1. The defendant intentionally assaulted the complainant 2. The circumstances accompanying the assault were indecent 3. The defendant intended the conduct that a reasonable person would find indecent.
Defence to Section 134 - Sexual Conduct with a Young Person
If the defendant can prove that at the time of the sexual activity: 1) They had take reasonable steps to ascertain that the young person was at least 16 AND 2) The believed on reasonable grounds that the young person was at least 16, AND 3) the young person consented.
Age ranges for Sexual Offences?
Child = Under 12yrs old (age and consent CANNOT be a defence) Young Person = 12 - 15yrs old (this can also include under 12's if age at the time of offending in uncertain) Adult = Over 15yrs old
Circumstances where allowing sexual activity DOES NOT amount to consent? (s128A)
1) Not protesting or offering physical resistance. 2) Allows the activity because of force applied to them or someone else, the threat of such force or fear of that force. 3) Is sleeping or unconscious. 4) So affected by alcohol or drugs that they cannot consent or refuse. 5) Is affected by intellectual, mental or physical condition or impairment of such a nature that they cannot consent or refuse. 6) Mistaken Identity. 7) Mistaken about the nature or quality of the act.
Two Subjective Tests for Consent (Objective Test is in R v Gutuama)
1) What was the complainant thinking at the time? The Crown must prove that the complainant was NOT consenting. 2) What was the defendant thinking at the time? If he believed she was consenting at the time, then the Objective Test must be applied. What would a reasonable person have believed if placed in the same position?

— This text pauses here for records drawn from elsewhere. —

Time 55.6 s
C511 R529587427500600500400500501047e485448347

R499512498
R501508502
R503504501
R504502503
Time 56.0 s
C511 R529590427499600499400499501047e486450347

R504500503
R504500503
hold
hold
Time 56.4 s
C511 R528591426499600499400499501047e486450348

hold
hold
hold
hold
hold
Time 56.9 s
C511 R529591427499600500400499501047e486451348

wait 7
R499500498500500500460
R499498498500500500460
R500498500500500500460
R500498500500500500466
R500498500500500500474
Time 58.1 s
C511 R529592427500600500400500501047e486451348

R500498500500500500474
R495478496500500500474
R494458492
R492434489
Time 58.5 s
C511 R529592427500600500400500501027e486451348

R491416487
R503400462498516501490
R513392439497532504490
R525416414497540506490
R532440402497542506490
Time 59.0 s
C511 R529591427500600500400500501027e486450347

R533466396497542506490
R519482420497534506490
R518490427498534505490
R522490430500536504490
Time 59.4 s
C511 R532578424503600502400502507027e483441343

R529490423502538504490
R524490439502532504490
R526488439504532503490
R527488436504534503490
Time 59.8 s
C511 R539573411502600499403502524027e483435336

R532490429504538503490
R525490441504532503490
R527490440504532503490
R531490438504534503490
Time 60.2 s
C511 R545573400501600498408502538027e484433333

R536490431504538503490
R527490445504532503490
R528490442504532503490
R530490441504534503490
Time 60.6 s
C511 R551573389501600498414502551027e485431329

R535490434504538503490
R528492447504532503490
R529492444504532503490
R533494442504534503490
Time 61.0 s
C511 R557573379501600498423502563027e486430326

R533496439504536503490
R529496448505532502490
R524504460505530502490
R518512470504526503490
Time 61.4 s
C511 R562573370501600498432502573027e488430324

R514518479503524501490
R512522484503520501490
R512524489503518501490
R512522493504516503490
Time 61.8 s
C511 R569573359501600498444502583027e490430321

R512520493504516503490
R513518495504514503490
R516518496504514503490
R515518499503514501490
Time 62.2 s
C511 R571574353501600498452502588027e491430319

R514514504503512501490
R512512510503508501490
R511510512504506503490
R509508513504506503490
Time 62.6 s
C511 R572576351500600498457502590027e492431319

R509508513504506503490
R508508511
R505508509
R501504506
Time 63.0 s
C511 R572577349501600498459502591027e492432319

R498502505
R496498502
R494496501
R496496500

Penetration and how to prove it
s2(1A) "sexual connection" introduction to the slightest degree is enough to effect a connection. Proving Penetration may be established by - the complainant's evidence - medical examination, including physical injuries and DNA evidence - the defendant's admissions.
Explain the provisions relating to matters that do not constitute consent
Crimes Act 1961, Section 128A Circumstances in which a person allows sexual activity but it does not amount to consent: - force, threat or fear of violence - lack of protest or resistance - asleep or unconscious - affected by alcohol or drugs - intellectual, mental or physical impairment - mistaken as to identity - mistaken as to nature and quality of act
What are the two offences under s129?
(1) Attempted sexual violation (2) Assault with intent to commit sexual violation
s72(1), Crimes Act 1961 Every one who, having an intent to commit an offence, does or omits an act for the purpose of accomplishing his object, is guilty of an attempt to commit the offence intended, whether in the circumstances it was possible to commit the offence or not.
List three examples of circumstantial evidence from which an offender's intent may be inferred
- offender's actions and words before, during and after the event - surrounding circumstances - nature of the act itself
What is the principle difference between rape and unlawful sexual connection
"Rape" is a specific form of unlawful sexual connection that involves the penetrations of the complainant's genitalia by the offender's penis.
To be guilty of attempted sexual violation, what must the Crown prove
The crown must prove that at the time of the defendants conduct they; - Tried to sexually violate the complainant, and - The complainant did not consent tot he intended sexual connection, and - The defendant did not believe on reasonable grounds that the complainant was consenting.
In practice what is the best evidence that should be used as proof of a child's age
R V Forrest and Forrest The best evidence possible in the circumstances should be adduced by the prosecution in proof of the victim's age. In practice, this generally involves producing the victims birth certificate in conjunction with independent evidence that identifies the victim as the person named in the certificate. Ideally, the independent evidence will be that of a parent, but that will not always be possible.